Georgia doctors are entitled to a little bit of leeway when it comes to making a diagnosis. After all, medicine, despite all of society’s advances in technology, is still an art and, as such, still involves a lot of trial of error.
As such, doctors can sometimes ultimately be proven wrong in making a diagnosis yet still not have to worry about facing a medical malpractice action.
On the other hand, a failure to diagnose a disease promptly or correctly can spell the difference between a full recovery and an early death for a patient. Moreover, patients go to their doctors to get a correct, timely assessment of their medical condition so they can fix it. This is why patients are willing to pay so much for a doctor’s advice.
Generally speaking, if a doctor follows the establishes process for diagnosing a condition, the he or she will not have to worry about being found negligent. This process entails the doctor’s assessing a patient’s symptoms and then deciding what conditions could possibly be causing those symptoms.
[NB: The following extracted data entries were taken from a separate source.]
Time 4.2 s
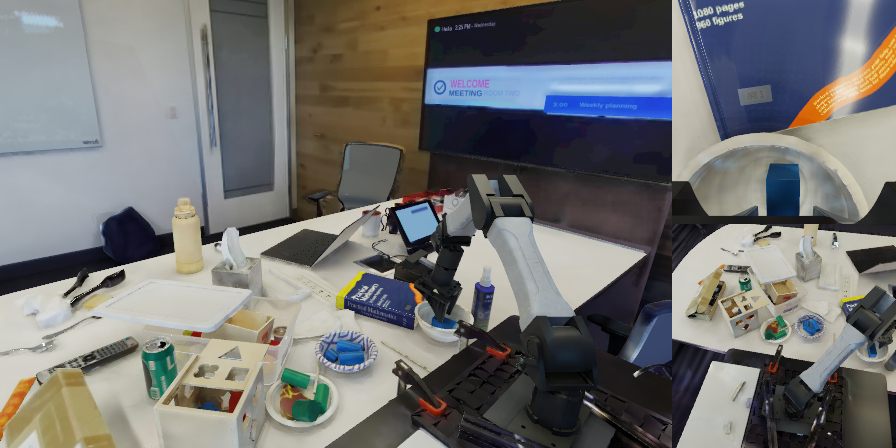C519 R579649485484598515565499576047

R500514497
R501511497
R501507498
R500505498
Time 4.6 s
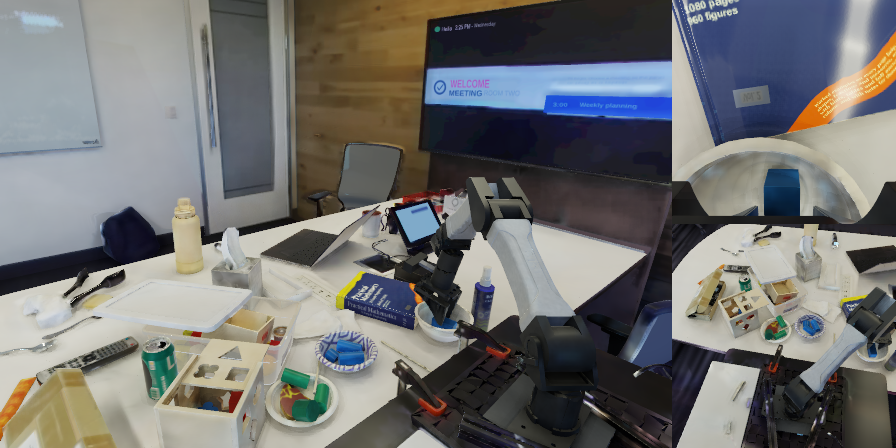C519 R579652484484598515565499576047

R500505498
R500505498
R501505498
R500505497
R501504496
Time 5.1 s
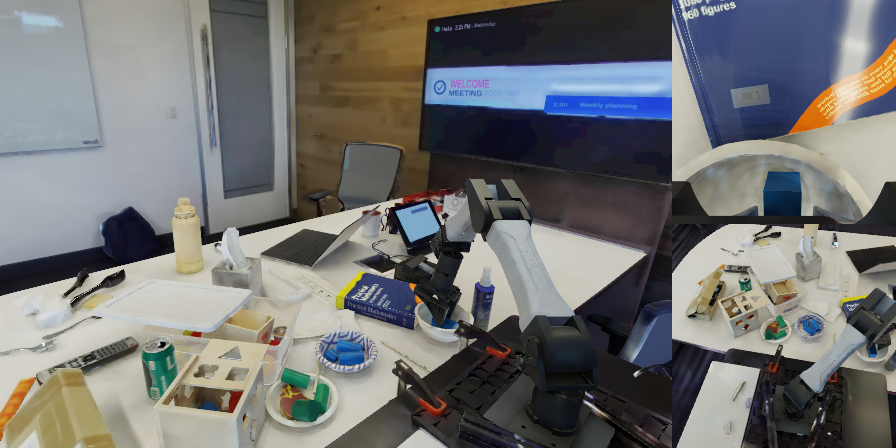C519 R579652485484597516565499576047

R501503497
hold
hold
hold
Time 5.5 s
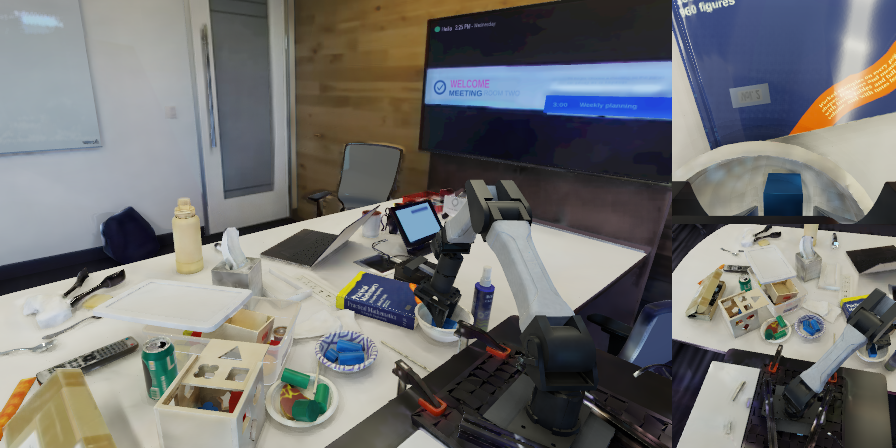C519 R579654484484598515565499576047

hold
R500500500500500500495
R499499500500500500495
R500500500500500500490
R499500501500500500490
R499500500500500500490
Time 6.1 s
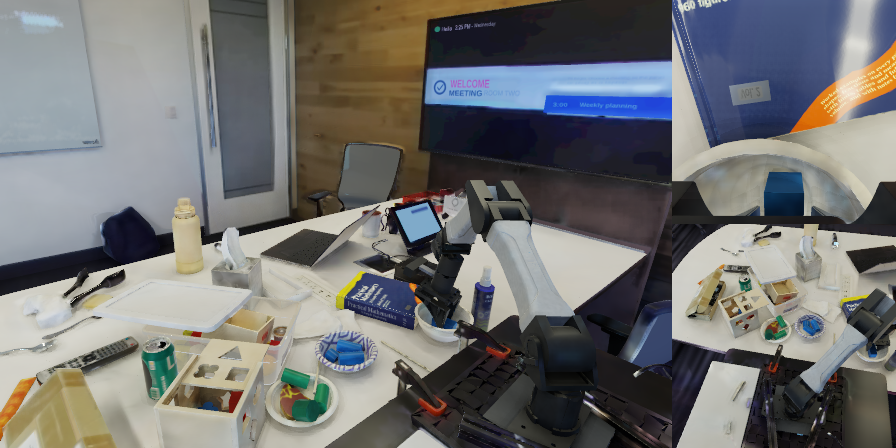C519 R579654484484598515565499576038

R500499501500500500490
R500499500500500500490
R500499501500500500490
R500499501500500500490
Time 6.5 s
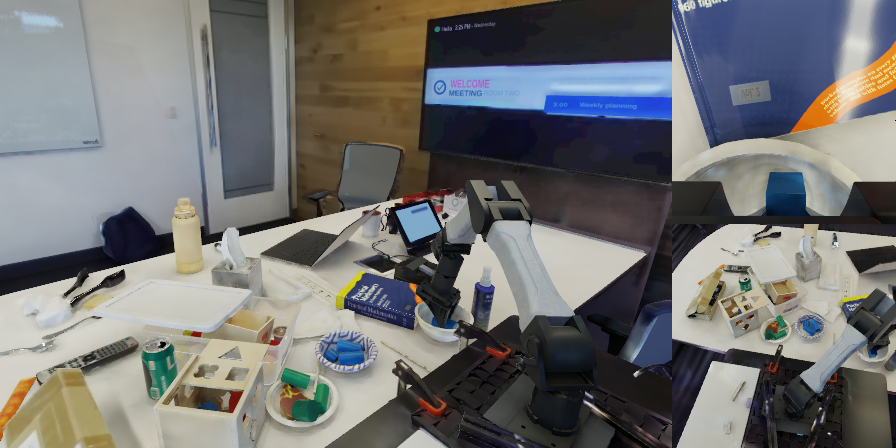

The doctor is supposed to rank those conditions on the list in order of likelihood. He or she then goes through the conditions, one by one, performing tests until he or she can either rule out or confirm each condition. Eventually, the doctor should find the correct diagnosis using this process.
A doctor will only find himself or herself facing a medical malpractice case in two circumstances. First, if the patient’s condition does not make it on the doctor’s list at all, then the doctor may be found liable for negligence in a lawsuit and thus have to pay compensation if the mistake harmed the patient. Also, there might be negligence if a doctor has the correct condition on the list, but fails to perform enough tests to rule it out before passing over it in favor of other options.